I would like to create control flow graph(CFG) from assembly file using C language. I have been thinking about it and these are my ideas: 1. create blocks - process assembly file line by line - find important instructions like function name, block name, jump instructions, call instructions or leave/ret and maybe some others - find them with regular expressions maybe? But I have not found regex implementation for C on Windows yet. - after match of instructions above, save instructions before match to some structure and this is my block 2. create CFG - somhow from blocks create CFG but yet I have no idea

Can anyone give me some advice how to do it? Also if there is better language to do it I would appriciate if you tell me.
Thanks for your time and help.

Bullis answered 20/2, 2016 at 20:57 Comment(6)
It rather depends on how good of a job you need to do. Ad-hoc regular expressions in whatever language you are most comfortable with is a reasonable first approximation. You'll get into trouble with macros, external linkage, computed branches and the like but then a perfect solution is impossible to begin with so it all depends on how good of a heuristic you require.Professorship
If you do ad hoc parsing, you'll get at best ad hoc control flow graphs. Why you would want a bad CFG is beyond me; what would you do with it that is useful?Thomsen
What do you need this for? Maybe there's a different direction to solve the real problem behind this.Thomsen
I want to implement method called "Enhanced version of Control Flow checking using Assertions" to assembly source code.Bullis
C doesn't have any special advantage for this task. There are high-level languages that make text-parsing generally easier. I'd use perl, because that's what I know, but there are lots of good choices. Python is popular.Distillate
I have been thinking about using Java but stiil I am not sure how to do it.Bullis
T
4

What OP needs is a disciplined approach to accomplishing this task.

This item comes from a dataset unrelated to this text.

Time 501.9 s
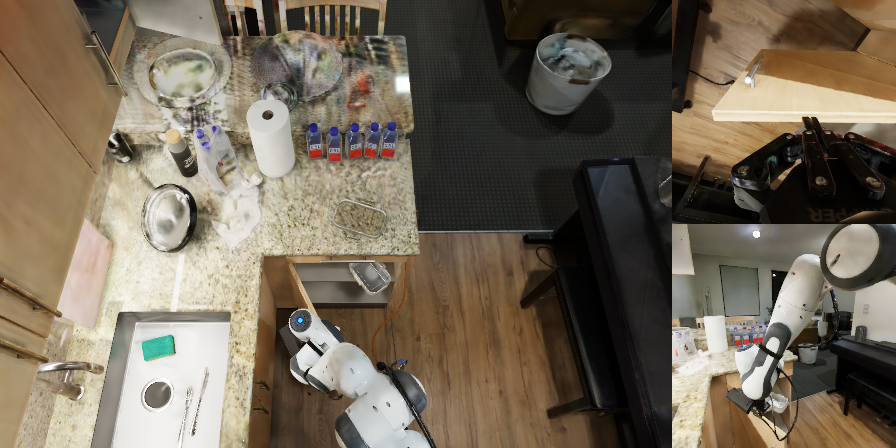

He needs a good parser for the assembler source, so he knows he has an accurate representation of it. Beyond the pure parse part, he'll have to emulate the assembler pretty completely, including all the complications, such as macros, conditional blocks, multiple location counters, absolute/relative/external symbols, etc. (Build a good parser by relying solely on regexes isn't going to work.)

He'll then need to compute first estimate of the control flow graph by inspecting the sequences of machine instructions and branches. This may be harder to do than it looks; in big, complicated assembly codes people abuse entry points into procedures so that it is sometimes hard to tell what's an instruction, and what is data.

(Here's a trick I use in a big x86 application. I want to add sanity checking to my code in many places. The sanity tests look like this:

  <test for some sane condition>
  jf  location+3       ; this branchs to a breakpoint in the middle of the next instruction
  cmp  al, 0xCC        ; the immediate value is a BREAKPOINT opcode

They're compact, and a breakpoint occurs when some bad happens. But when analyzing this program for control flow, the "jmp false" sometimes branches into what appears to be the middle of an instruction. How will OP model that?)

The next complication are pointers to code. Assembler code often generates many pointers to other other instructions, and then hides those pointers in various places (the call instruction pushes them onto the data stack for the x86), retrieves them, and then does "jmp indirect". If you want to know where that jmp might go, you need to track the possible values a memory location might contain, which means you need to do a data flow analysis (how do values get there, and from where) and combine with call graph construction (can't get to that function? OK, then where it goes won't affect this code) to compute an answer that is reasonable.

Doing all this by ad hoc methods will end up producing inaccurate (useless) answers. OP needs to find a framework in which to build his parser, and implement good quality points-to analysis algorithms if he hopes to get a good result.

C isn't specifically designed to support this task. It can do it with enough additional sweat, but that's true for any programming language.

(Check my bio for such a framework. OP can use any framework that works for him).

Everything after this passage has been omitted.